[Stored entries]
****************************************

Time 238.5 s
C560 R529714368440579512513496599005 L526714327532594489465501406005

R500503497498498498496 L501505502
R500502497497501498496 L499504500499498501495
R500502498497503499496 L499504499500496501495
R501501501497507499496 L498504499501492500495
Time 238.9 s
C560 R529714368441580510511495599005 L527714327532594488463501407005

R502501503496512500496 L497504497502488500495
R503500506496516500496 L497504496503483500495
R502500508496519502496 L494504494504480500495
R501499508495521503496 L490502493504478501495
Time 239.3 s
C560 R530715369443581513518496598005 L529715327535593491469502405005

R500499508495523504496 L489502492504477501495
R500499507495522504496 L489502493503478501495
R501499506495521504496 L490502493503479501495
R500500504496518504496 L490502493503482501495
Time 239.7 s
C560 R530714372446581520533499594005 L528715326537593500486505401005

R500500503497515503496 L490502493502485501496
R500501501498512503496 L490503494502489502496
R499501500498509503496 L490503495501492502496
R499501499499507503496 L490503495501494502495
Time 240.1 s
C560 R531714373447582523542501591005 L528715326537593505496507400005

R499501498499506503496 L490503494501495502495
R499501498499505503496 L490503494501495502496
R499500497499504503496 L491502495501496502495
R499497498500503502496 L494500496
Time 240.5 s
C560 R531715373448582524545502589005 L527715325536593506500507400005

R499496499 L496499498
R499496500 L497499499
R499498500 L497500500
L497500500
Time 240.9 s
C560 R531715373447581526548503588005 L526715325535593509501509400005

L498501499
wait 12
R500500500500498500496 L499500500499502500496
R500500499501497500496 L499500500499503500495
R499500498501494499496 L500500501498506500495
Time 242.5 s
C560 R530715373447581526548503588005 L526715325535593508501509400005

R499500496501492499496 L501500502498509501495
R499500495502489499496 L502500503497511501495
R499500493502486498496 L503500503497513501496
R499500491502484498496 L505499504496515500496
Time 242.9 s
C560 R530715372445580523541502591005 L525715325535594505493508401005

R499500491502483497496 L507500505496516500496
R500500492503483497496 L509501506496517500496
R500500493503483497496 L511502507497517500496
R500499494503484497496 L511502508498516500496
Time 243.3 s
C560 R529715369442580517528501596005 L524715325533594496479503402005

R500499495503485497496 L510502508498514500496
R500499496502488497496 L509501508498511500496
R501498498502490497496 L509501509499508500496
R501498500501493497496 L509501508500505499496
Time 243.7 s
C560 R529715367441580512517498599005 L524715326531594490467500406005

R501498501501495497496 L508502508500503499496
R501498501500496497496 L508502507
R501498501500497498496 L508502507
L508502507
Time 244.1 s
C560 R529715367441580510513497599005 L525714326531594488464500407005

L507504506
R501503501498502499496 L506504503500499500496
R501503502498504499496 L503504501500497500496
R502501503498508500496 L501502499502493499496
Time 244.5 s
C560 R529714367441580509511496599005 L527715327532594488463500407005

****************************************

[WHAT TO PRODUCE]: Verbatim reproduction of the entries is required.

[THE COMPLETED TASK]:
Time 238.5 s
C560 R529714368440579512513496599005 L526714327532594489465501406005

R500503497498498498496 L501505502
R500502497497501498496 L499504500499498501495
R500502498497503499496 L499504499500496501495
R501501501497507499496 L498504499501492500495
Time 238.9 s
C560 R529714368441580510511495599005 L527714327532594488463501407005

R502501503496512500496 L497504497502488500495
R503500506496516500496 L497504496503483500495
R502500508496519502496 L494504494504480500495
R501499508495521503496 L490502493504478501495
Time 239.3 s
C560 R530715369443581513518496598005 L529715327535593491469502405005

R500499508495523504496 L489502492504477501495
R500499507495522504496 L489502493503478501495
R501499506495521504496 L490502493503479501495
R500500504496518504496 L490502493503482501495
Time 239.7 s
C560 R530714372446581520533499594005 L528715326537593500486505401005

R500500503497515503496 L490502493502485501496
R500501501498512503496 L490503494502489502496
R499501500498509503496 L490503495501492502496
R499501499499507503496 L490503495501494502495
Time 240.1 s
C560 R531714373447582523542501591005 L528715326537593505496507400005

R499501498499506503496 L490503494501495502495
R499501498499505503496 L490503494501495502496
R499500497499504503496 L491502495501496502495
R499497498500503502496 L494500496
Time 240.5 s
C560 R531715373448582524545502589005 L527715325536593506500507400005

R499496499 L496499498
R499496500 L497499499
R499498500 L497500500
L497500500
Time 240.9 s
C560 R531715373447581526548503588005 L526715325535593509501509400005

L498501499
wait 12
R500500500500498500496 L499500500499502500496
R500500499501497500496 L499500500499503500495
R499500498501494499496 L500500501498506500495
Time 242.5 s
C560 R530715373447581526548503588005 L526715325535593508501509400005

R499500496501492499496 L501500502498509501495
R499500495502489499496 L502500503497511501495
R499500493502486498496 L503500503497513501496
R499500491502484498496 L505499504496515500496
Time 242.9 s
C560 R530715372445580523541502591005 L525715325535594505493508401005

R499500491502483497496 L507500505496516500496
R500500492503483497496 L509501506496517500496
R500500493503483497496 L511502507497517500496
R500499494503484497496 L511502508498516500496
Time 243.3 s
C560 R529715369442580517528501596005 L524715325533594496479503402005

R500499495503485497496 L510502508498514500496
R500499496502488497496 L509501508498511500496
R501498498502490497496 L509501509499508500496
R501498500501493497496 L509501508500505499496
Time 243.7 s
C560 R529715367441580512517498599005 L524715326531594490467500406005

R501498501501495497496 L508502508500503499496
R501498501500496497496 L508502507
R501498501500497498496 L508502507
L508502507
Time 244.1 s
C560 R529715367441580510513497599005 L525714326531594488464500407005

L507504506
R501503501498502499496 L506504503500499500496
R501503502498504499496 L503504501500497500496
R502501503498508500496 L501502499502493499496
Time 244.5 s
C560 R529714367441580509511496599005 L527715327532594488463500407005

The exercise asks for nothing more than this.